Scale Out Shared Nothing Architecture Resiliency by Nutanix

At VMware vForum Sydney this week I presented “Taking vSphere to the next level with converged infrastructure”.

Firstly, I wanted to thank everyone who attended the session, it was a great turnout and during the Q&A there were a ton of great questions.

I got a lot of feedback at the session and when meeting people at vForum about how the Nutanix scale out shared nothing architecture tolerates failures.

I thought I would summarize this capability as I believe its quite impressive and should put everyone’s mind at ease when moving to this kind of architecture.

So lets take a look at a 5 node Nutanix cluster, and for this example, we have one running VM. The VM has all its data locally, represented by the “A” , “B” and “C” and this data is also distributed across the Nutanix cluster to provide data protection / resiliency etc.

Nutanix5NodeCluster

So, what happens when an ESXi host failure, which results in the Nutanix Controller VM (CVM) going offline and the storage which is locally connected to the Nutanix CVM being unavailable?

Firstly, VMware HA restarts the VM onto another ESXi host in the vSphere Cluster and it runs as normal, accessing data both locally where it is available (in this case, the “A” data is local) and remotely (if required) to get data “B” and “C”.

Nutanix5nodecluster1failed

Secondly, when data which is not local (in this example “B” and “C”) is accessed via other Nutanix CVMs in the cluster, it will be “localized” onto the host where the VM resides for faster future access.

It is importaint to note, if data which is not local is not accessed by the VM, it will remain remote, as there is no benefit in relocating it and this reduces the workload on the network and cluster.

The end result is the VM restarts the same as it would using traditional storage, then the Nutanix cluster “curator” detects if any data only has one copy, and replicates the required data throughout the cluster to ensure full resiliency.
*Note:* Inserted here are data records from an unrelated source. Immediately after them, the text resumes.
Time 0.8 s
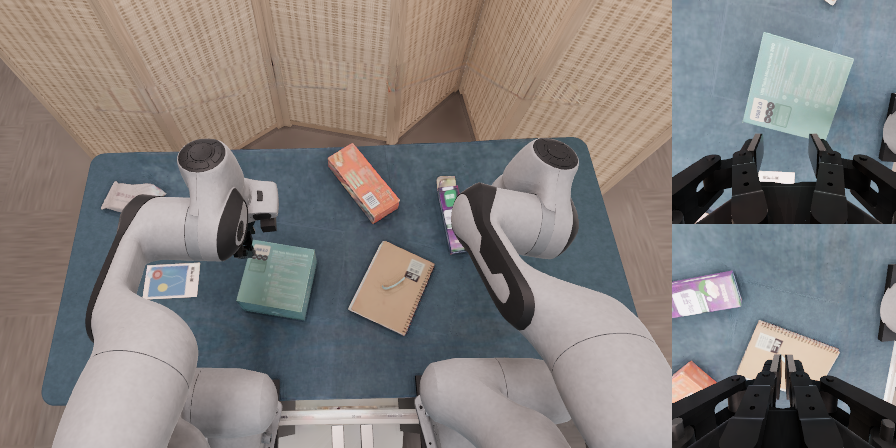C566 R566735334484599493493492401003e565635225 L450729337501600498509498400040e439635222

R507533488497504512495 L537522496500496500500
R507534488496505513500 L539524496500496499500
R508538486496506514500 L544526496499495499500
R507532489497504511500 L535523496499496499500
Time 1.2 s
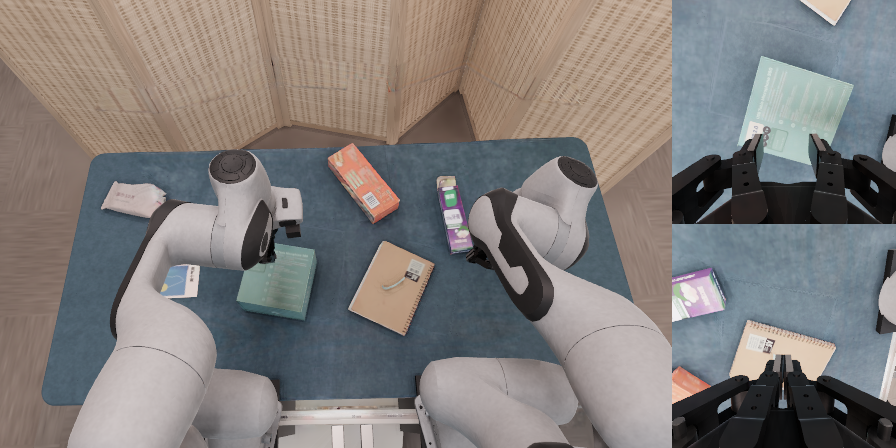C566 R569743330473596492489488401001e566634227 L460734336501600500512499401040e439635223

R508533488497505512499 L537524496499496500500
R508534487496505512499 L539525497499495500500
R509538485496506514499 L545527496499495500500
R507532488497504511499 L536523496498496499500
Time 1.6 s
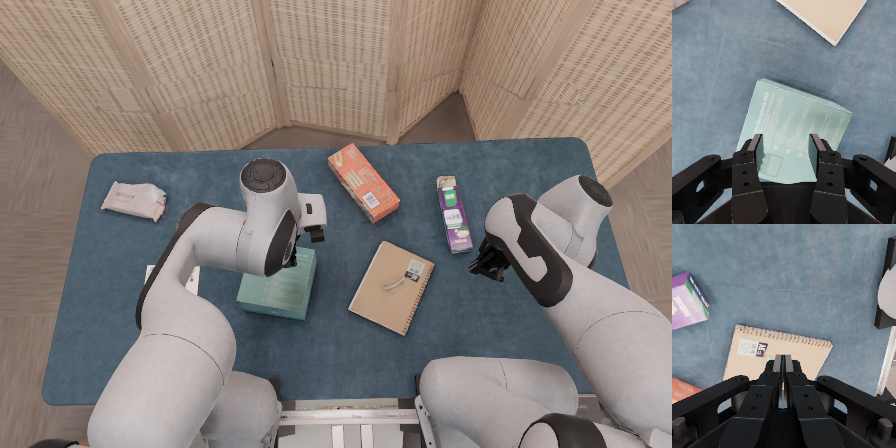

The cluster will then look like a fully functioning 4 node cluster as show below.

5NodeCluster1FailedRebuild

The process of repairing the cluster from a failure is commonly incorrectly compared to a RAID pack rebuild. With a raid rebuild, a small number of disks, say 8, are under heavy load re striping data across a hot spare or a replacement drive. During this time the performance of everything on the RAID pack is significantly impacted.

With Nutanix, the data is distributed across the entire cluster, which even with a 5 node cluster will be at least 20 SATA drives, but with all data being written to SSD then sequentially offloaded to SATA.

The impact of this process is much less than a RAID rebuild as all Nutanix controllers in the cluster participate and take a portion of the workload as a result the impact per disk, per controller ,per node and importantly for production VMs running in the cluster, is greatly reduced.

Essentially, the larger the cluster, the faster the cluster can repair itself, and the lower the impact on production workloads.

Now lets talk about a subsequent ESXi host failure, now we have two failed nodes, and three surviving nodes, and only one copy of data “A” , “B” and “C” as shown below.

Nutanix5NodeCluster2failures1copydata

Now the Nutanix “Curator” detects only one copy of data “A”, “B” and “C” exists and starts to replicate copies of “A”, “B” and “C” across the cluster. This results in the below which is a fully functional and redundant cluster, capable of surviving yet another failure as shown below.

Nutanix5NodeCluster2Failures

Even in this scenario, where two ESXi hosts are lost, the environment still has 60% of its storage controllers (and performance), as compared to a typical traditional storage product where the loss of just two (2) controllers can have your environment completely offline, and even if you only lost a single controller, you would only have 50% of the storage controllers (and performance) available.

I think this really highlights what VMware and players like Google, Facebook & Twitter have been saying for a long time, scaling out not up, and shared nothing architecture is the way of the future. The only question is who will be dominant in bringing this technology to the mass market, and I think you know who I have my money on.

Scaling problems with traditional shared storage

At VMware vForum Sydney this week I presented “Taking vSphere to the next level with converged infrastructure”.

Firstly, I wanted to thank everyone who attended the session, it was a great turnout and during the Q&A there were a ton of great questions.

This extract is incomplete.